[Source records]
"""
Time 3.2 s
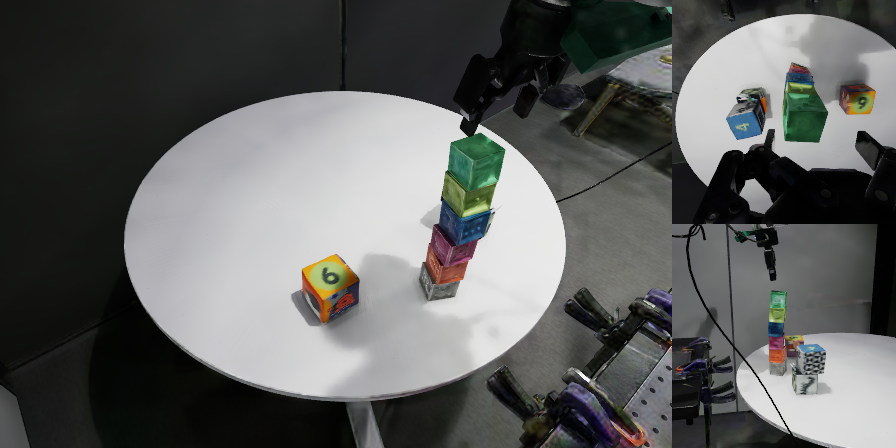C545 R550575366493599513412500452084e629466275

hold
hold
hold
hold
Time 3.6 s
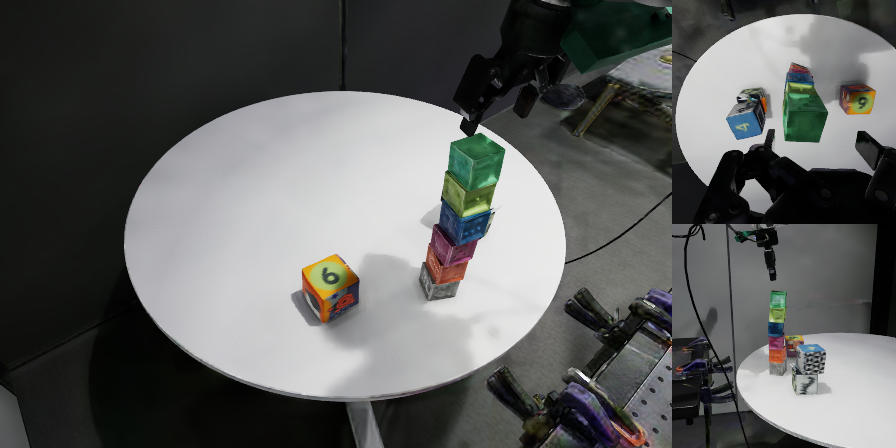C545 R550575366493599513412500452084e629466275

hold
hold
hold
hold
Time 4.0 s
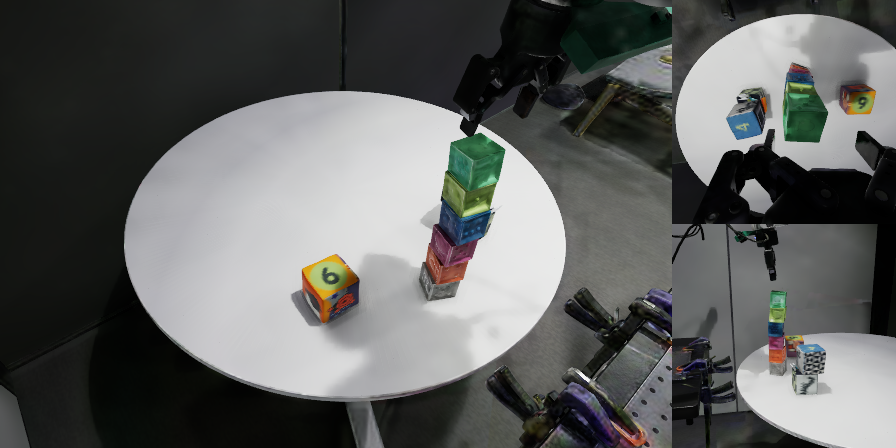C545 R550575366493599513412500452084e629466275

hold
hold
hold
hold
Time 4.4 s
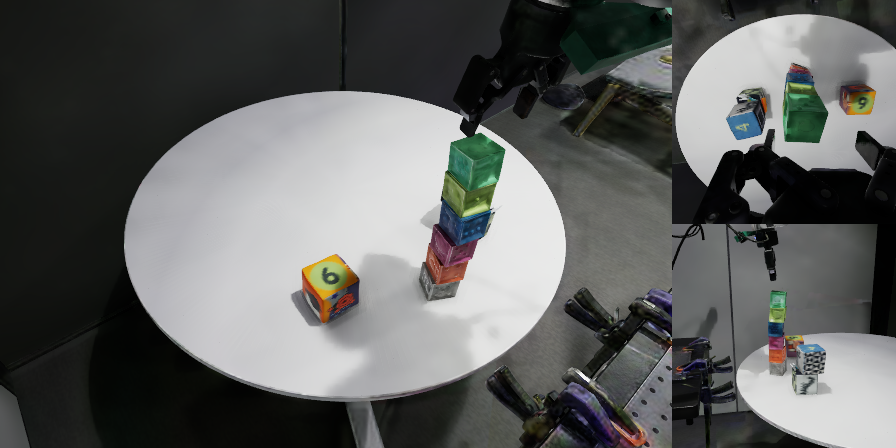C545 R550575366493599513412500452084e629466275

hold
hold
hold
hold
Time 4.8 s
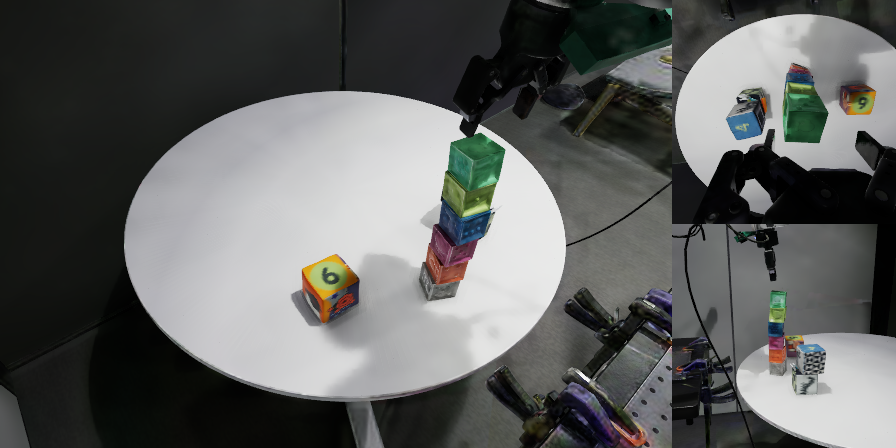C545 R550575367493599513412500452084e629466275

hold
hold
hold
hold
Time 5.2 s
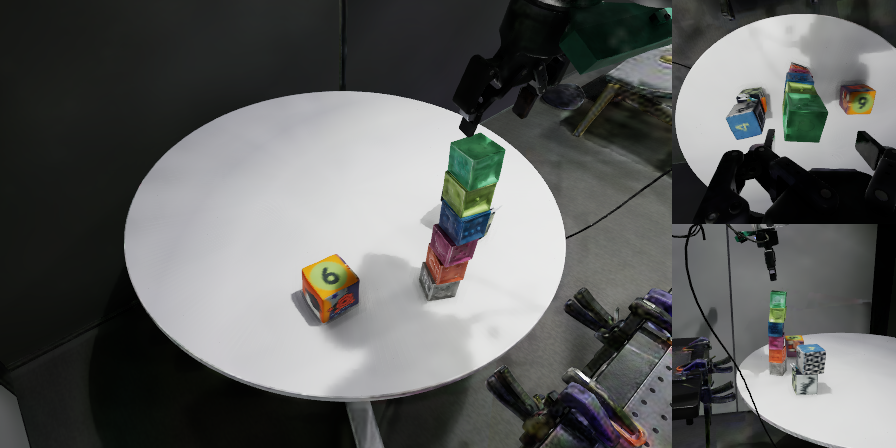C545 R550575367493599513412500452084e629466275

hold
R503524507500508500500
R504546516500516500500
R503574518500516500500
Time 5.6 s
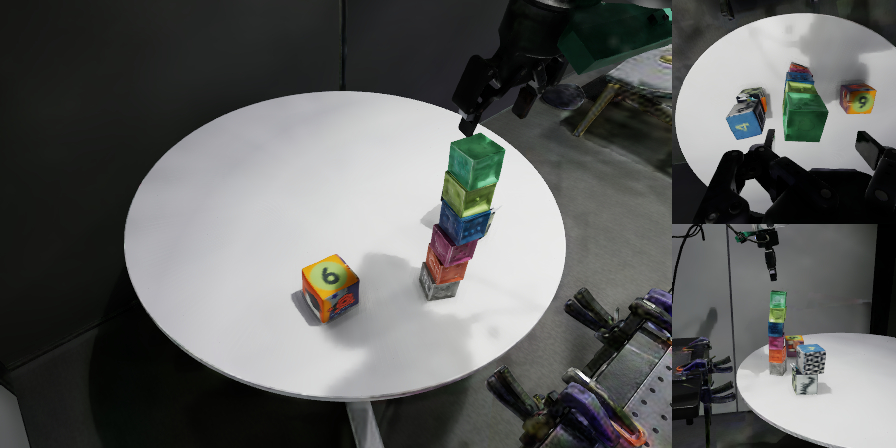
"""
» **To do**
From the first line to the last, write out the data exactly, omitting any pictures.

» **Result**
Time 3.2 s
C545 R550575366493599513412500452084e629466275

hold
hold
hold
hold
Time 3.6 s
C545 R550575366493599513412500452084e629466275

hold
hold
hold
hold
Time 4.0 s
C545 R550575366493599513412500452084e629466275

hold
hold
hold
hold
Time 4.4 s
C545 R550575366493599513412500452084e629466275

hold
hold
hold
hold
Time 4.8 s
C545 R550575367493599513412500452084e629466275

hold
hold
hold
hold
Time 5.2 s
C545 R550575367493599513412500452084e629466275

hold
R503524507500508500500
R504546516500516500500
R503574518500516500500
Time 5.6 s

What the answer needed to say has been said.